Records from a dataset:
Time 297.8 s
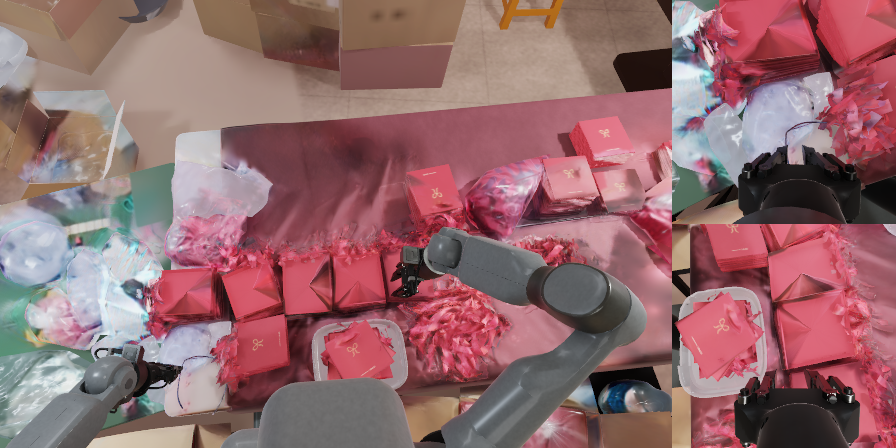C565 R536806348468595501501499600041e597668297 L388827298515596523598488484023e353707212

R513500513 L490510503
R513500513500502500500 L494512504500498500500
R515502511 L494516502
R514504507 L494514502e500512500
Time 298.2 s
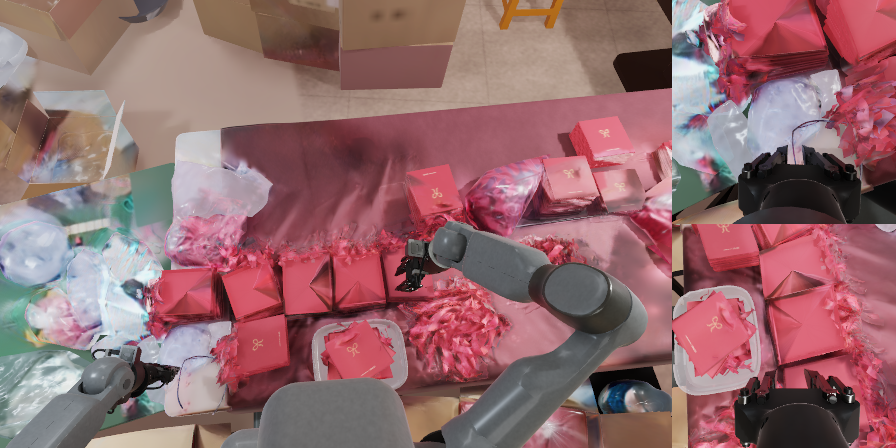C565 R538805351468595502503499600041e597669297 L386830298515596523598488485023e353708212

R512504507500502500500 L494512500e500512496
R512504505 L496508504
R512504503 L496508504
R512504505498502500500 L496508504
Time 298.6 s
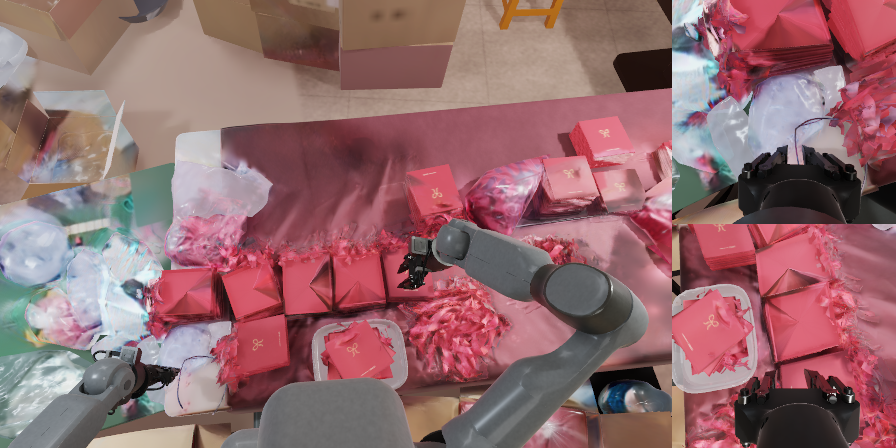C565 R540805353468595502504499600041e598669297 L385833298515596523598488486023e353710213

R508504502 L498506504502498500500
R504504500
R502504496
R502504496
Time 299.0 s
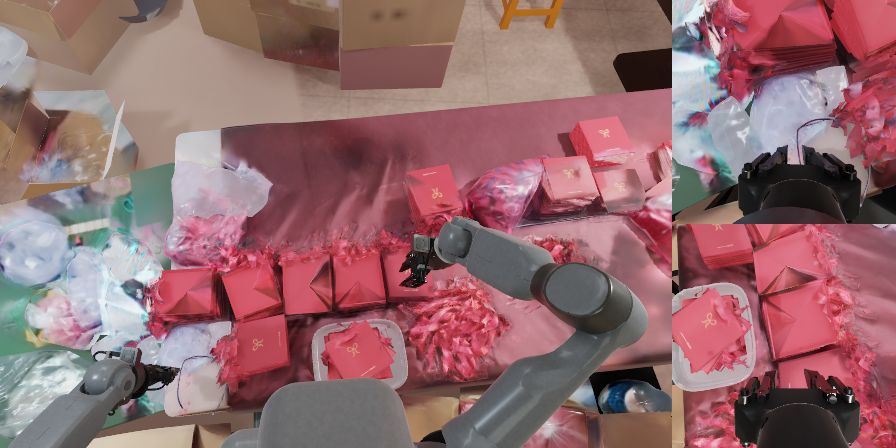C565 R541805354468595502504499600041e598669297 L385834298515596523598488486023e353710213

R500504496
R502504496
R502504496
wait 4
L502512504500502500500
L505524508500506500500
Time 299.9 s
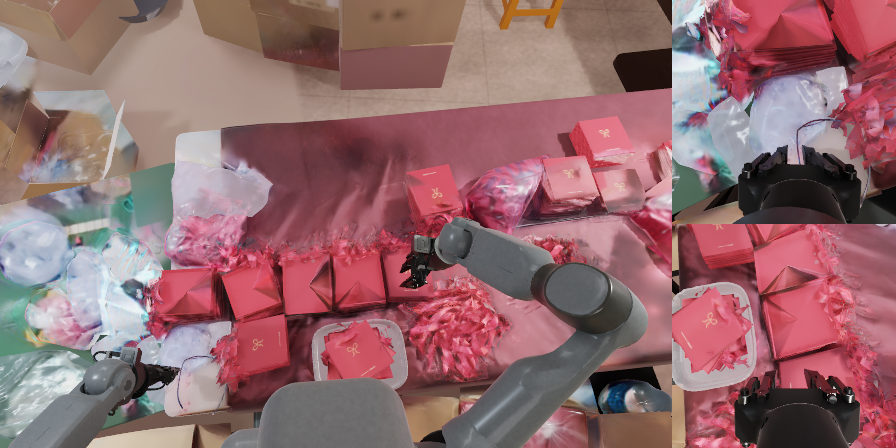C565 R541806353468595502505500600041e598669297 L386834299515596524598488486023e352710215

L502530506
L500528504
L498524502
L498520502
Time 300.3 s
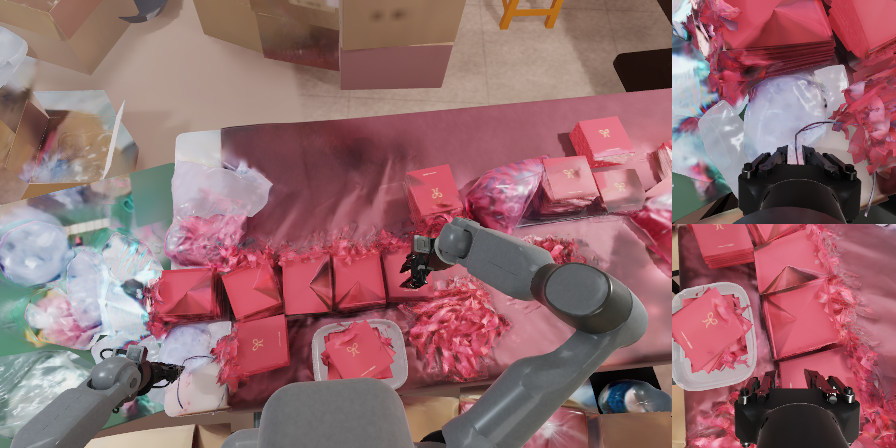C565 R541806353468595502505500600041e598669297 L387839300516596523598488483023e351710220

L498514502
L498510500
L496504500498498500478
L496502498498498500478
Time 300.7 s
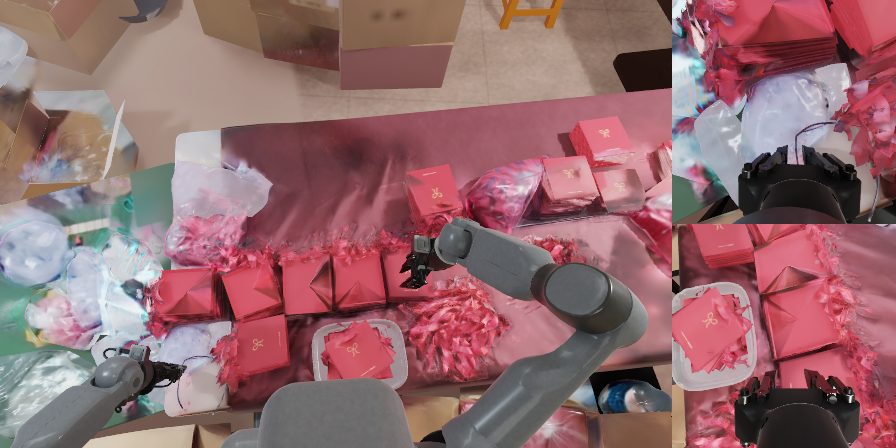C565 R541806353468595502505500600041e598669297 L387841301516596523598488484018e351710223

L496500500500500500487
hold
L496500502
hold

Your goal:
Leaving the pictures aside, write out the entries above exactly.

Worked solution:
Time 297.8 s
C565 R536806348468595501501499600041e597668297 L388827298515596523598488484023e353707212

R513500513 L490510503
R513500513500502500500 L494512504500498500500
R515502511 L494516502
R514504507 L494514502e500512500
Time 298.2 s
C565 R538805351468595502503499600041e597669297 L386830298515596523598488485023e353708212

R512504507500502500500 L494512500e500512496
R512504505 L496508504
R512504503 L496508504
R512504505498502500500 L496508504
Time 298.6 s
C565 R540805353468595502504499600041e598669297 L385833298515596523598488486023e353710213

R508504502 L498506504502498500500
R504504500
R502504496
R502504496
Time 299.0 s
C565 R541805354468595502504499600041e598669297 L385834298515596523598488486023e353710213

R500504496
R502504496
R502504496
wait 4
L502512504500502500500
L505524508500506500500
Time 299.9 s
C565 R541806353468595502505500600041e598669297 L386834299515596524598488486023e352710215

L502530506
L500528504
L498524502
L498520502
Time 300.3 s
C565 R541806353468595502505500600041e598669297 L387839300516596523598488483023e351710220

L498514502
L498510500
L496504500498498500478
L496502498498498500478
Time 300.7 s
C565 R541806353468595502505500600041e598669297 L387841301516596523598488484018e351710223

L496500500500500500487
hold
L496500502
hold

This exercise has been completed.